[HN Gopher] Launch HN: Deepnote (YC S19) - A better data science...
       ___________________________________________________________________
        
       Launch HN: Deepnote (YC S19) - A better data science notebook
        
       Hello HN,  I'm Jakub and I'm the founder of Deepnote
       (https://deepnote.com/). We're building a better data science
       notebook.  As an engineer, I spent most of my time working on
       developer tools, building IDEs, and studying human-computer
       interaction. I helped build a couple of startups, I built tools for
       JavaScript development, and worked on Firefox DevTools.
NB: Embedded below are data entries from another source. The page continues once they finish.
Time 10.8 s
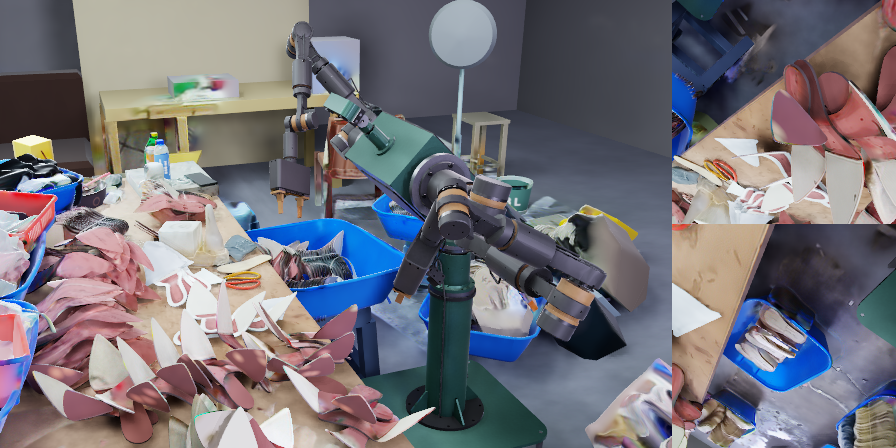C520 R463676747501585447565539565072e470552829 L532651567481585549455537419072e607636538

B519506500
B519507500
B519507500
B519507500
But once I
       started to work with data scientists, all those code editors and
       IDEs that I knew as a software engineer suddenly stopped being the
       right tool for the job. Notebooks were.  Notebooks as we know them
       today have many pain points (versioning, reproducibility,
       collaboration). They don't work well with other tools. They don't
       exactly encourage best practices. But none of these are fundamental
       flaws of the notebook paradigm. They are signs of a new
       computational medium. Much like spreadsheets in the 1980s.  Two
       years ago, my co-founders and I started to think about a better
       data science notebook. Deepnote is built on top of the Jupyter
       ecosystem. We are using the same format, and we intend to remain
       fully compatible in both directions. But to solve the above
       problems, we've introduced significant changes.  First, we made
       collaboration a first-class citizen. To allow for this, Deepnote
       runs in the cloud by default. Every Deepnote notebook is easily
       shareable (like Google Docs) and easy to understand even by non-
       technical users.  Second, we completely redesigned the interface to
       encourage best practices, write clean code, define dependencies,
       and create reproducible notebooks. We also built a really good
       autocomplete system, and added a variable explorer.  Third, we made
       Deepnote easy to integrate with other services. We didn't want to
       build another data science platform where people work with an
       iframed notebook. We want to build an amazing notebook that plays
       well with other services, databases, ML platforms, and the Jupyter
       ecosystem.   __Check out a 2-min demo here:
       __https://www.loom.com/share/b7e05ecca78047c2a2f687d77be8ecea
       Building a new computational medium is hard. It takes time. Today,
       we're launching a public beta of Deepnote. Not everything works
       yet. Some pieces are missing. But we also have a lot in store,
       including versioning, code reviews, visualizations. We still have a
       lot to learn too, so I'd love to hear your thoughts and feedback.
        
       Author : Equiet
       Score  : 196 points
       Date   : 2020-10-30 14:49 UTC (8 hours ago)
        
       | amirathi wrote:
       | > Notebooks as we know them today have many pain points
       | (versioning, reproducibility, collaboration)
       | 
       | Absolutely. We're solving a small part of this by making
       | notebooks play nicely with GitHub (https://reviewnb.com). Code
       | reviews & collaboration for Jupyter Notebooks, essentially.
       | 
       | Happy to see more products taking a stab at this problem. I'd be
       | curious to know how you implement version control (git or
       | something else) & what kind of experiences does that translate to
       | for the user. Congrats on the launch!
        
         | Equiet wrote:
         | At the moment we have GitHub integration, so you can easily
         | commit changes like you're used to. We also have project
         | history (so you can see all the actions that lead to the
         | current state of the project and review what happened while you
         | were away).
         | 
         | But I'd like to improve on this experience. There are many ways
         | how to do it (great job btw), but we want to explore how a
         | versioning system native to notebooks would look like. We're
         | still iterating on that.
        
       | rsweeney21 wrote:
       | Kind of a random question: why wait so long to do your launch HN?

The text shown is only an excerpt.